3. PII redaction at the boundary

If you're sending user-generated content to a third-party model, run it through a redaction pass first. The cheap version is a regex-and-NER pipeline that masks names, emails, phone numbers, TFNs, Medicare numbers, and account identifiers. The thoughtful version preserves a reversible token so you can rehydrate the response. The point is not perfection, the point is that the question "did we send a customer's TFN to a US-hosted model" should have a defensible answer.

4. Model version pinning

Pin to specific model versions, never to a moving alias. "gpt-4o" or "claude-sonnet" without a date suffix is a configuration bug waiting to happen. When the provider rolls a silent update you want to know because you decided to upgrade, not because your evals quietly degraded over a long weekend.

// Prefer this
const MODEL = "claude-sonnet-4-5-20250929";

// Not this, alias drift will bite you
const MODEL = "claude-sonnet-latest";

5. A rollback plan you've actually tested

If your LLM feature starts producing bad output at 2am on a Saturday, what is the runbook? "Disable the feature flag" is acceptable if the flag exists and someone has used it within the last quarter. "Revert the deployment" is acceptable if your deployments are reversible. "Phone the vendor" is not acceptable.

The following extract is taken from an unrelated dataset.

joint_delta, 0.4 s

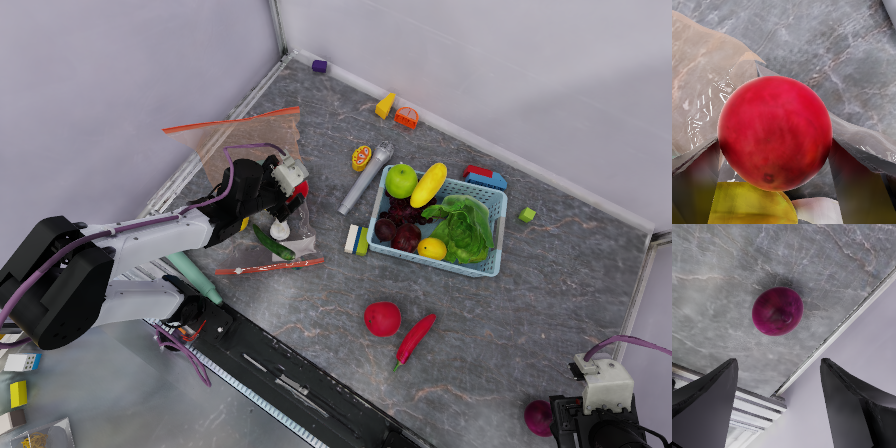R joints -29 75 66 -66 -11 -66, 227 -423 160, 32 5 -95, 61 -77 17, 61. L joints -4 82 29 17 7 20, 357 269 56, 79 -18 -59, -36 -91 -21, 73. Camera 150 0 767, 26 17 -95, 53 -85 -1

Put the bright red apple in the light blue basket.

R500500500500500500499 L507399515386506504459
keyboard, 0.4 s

Test your rollback by exercising it on a non-production day; if you can't, you don't have one.

6. Human-in-the-loop with calibrated thresholds

For any decision with material consequence, a refund, a denial, a customer-facing claim, the model should not be the final authority. The interesting design question is where to set the confidence threshold for human review. Set it too high and you wear human cost on benign cases; too low and the system silently rubber-stamps risky ones. The right answer is empirical: instrument it, watch the precision-recall curve over real traffic for a fortnight, then move the threshold with intent.

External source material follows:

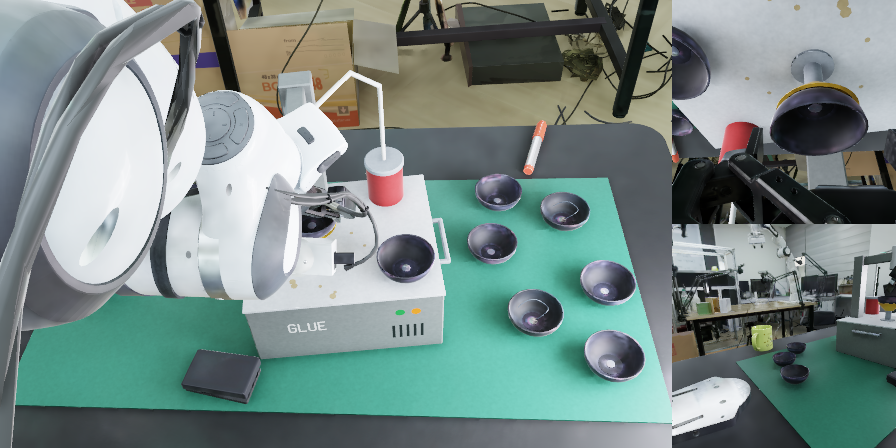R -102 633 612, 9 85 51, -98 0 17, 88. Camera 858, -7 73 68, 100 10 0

Human-in-the-loop becomes theatre the moment the human can't actually intervene. If your reviewer sees a decision that has already been emailed to the customer, you have logging, not oversight. The intervention point must come before the decision is observable.

What the AU framework asks for, honestly

The AI Ethics Principles cover human-centred values, human and societal wellbeing, fairness, privacy and security, reliability and safety, transparency, contestability, and accountability, eight in total. The Voluntary AI Safety Standard adds practical guardrails: accountability and governance, risk management, data governance, testing and monitoring, human oversight, end-user transparency, contestability, supply chain transparency, record-keeping, and stakeholder engagement. Read in full, both documents are reasonable. Read in summary, they want you to have an owner, a risk register, a test suite, a way to explain decisions to users, and a way for users to push back.

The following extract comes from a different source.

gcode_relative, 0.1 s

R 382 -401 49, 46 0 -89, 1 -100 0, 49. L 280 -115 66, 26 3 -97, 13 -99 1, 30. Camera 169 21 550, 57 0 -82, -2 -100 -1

The piece that small ANZ orgs underweight is the supply chain transparency requirement. If you're using a third-party model, you inherit its training data politics, its content policies, and its update cadence. Document this. "Decisions in this product use Anthropic's claude-sonnet-4-5, hosted in ap-southeast-2 via AWS Bedrock, with data retention disabled" is a sentence your privacy officer should be able to read on demand.

Bottom line

A baseline that lets you ship safely is shorter than the framework documents suggest: classify your data, log everything, redact at the boundary, pin versions, test rollback, set HITL thresholds with evidence. Do these because they make your system better to operate, and because when the regulator does eventually ask, you can answer with what you actually built rather than a policy document. Where I'm uncertain: I think the AU regime tightens in the next eighteen months and the voluntary standard becomes effectively mandatory for procurement-led sectors. If you're in financial services or health, build to that future, not the current floor.